Request Batching Group multiple user requests together and process them as a single batch. The timing observed by one user is influenced by the entire batch, obfuscating the signal from their individual prompt. Moderate to High. Very effective in multi-tenant environments. The signal is averaged out across many requests.
Strict Resource Isolation Use techniques like hardware-level partitioning or dedicated GPU instances for different tenants to prevent one user’s workload from creating contention that affects another’s. High. Prevents cross-tenant information leakage but can be expensive and lead to lower hardware utilization.

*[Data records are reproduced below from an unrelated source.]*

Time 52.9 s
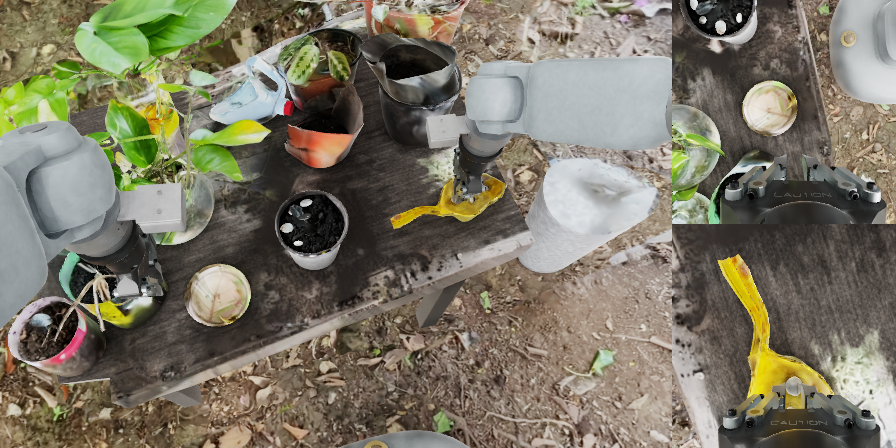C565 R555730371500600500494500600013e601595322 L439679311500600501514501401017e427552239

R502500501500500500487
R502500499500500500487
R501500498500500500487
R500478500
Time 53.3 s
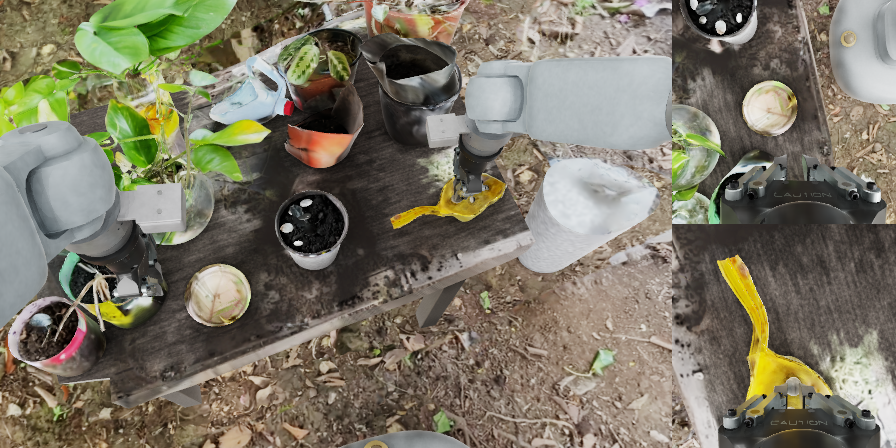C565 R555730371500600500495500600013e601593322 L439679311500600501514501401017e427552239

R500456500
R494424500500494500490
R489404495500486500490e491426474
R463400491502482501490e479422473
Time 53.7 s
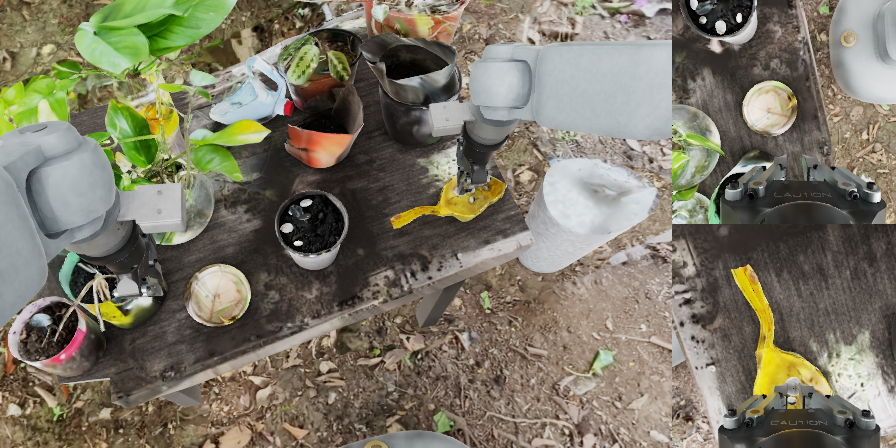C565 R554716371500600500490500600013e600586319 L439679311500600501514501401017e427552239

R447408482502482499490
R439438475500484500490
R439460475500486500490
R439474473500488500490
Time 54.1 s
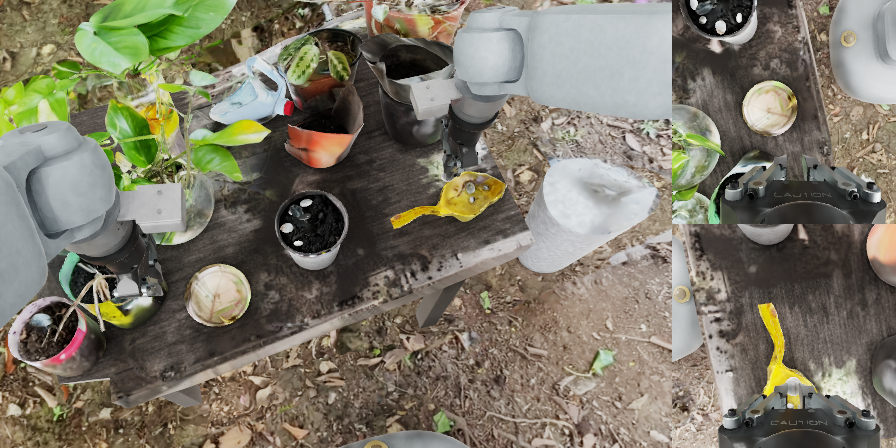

Monitoring and Anomaly Detection Monitor for clients making highly structured, repetitive API calls characteristic of a timing attack probe. Flag or rate-limit suspicious patterns. Moderate. A reactive defense that can deter simple attacks but may be bypassed by sophisticated adversaries who mimic normal user behavior.

Understanding token generation timing is your entry point into a family of powerful side-channel attacks. The concepts introduced here—especially the role of the KV-cache—are foundational for the more advanced techniques discussed in the subsequent chapters.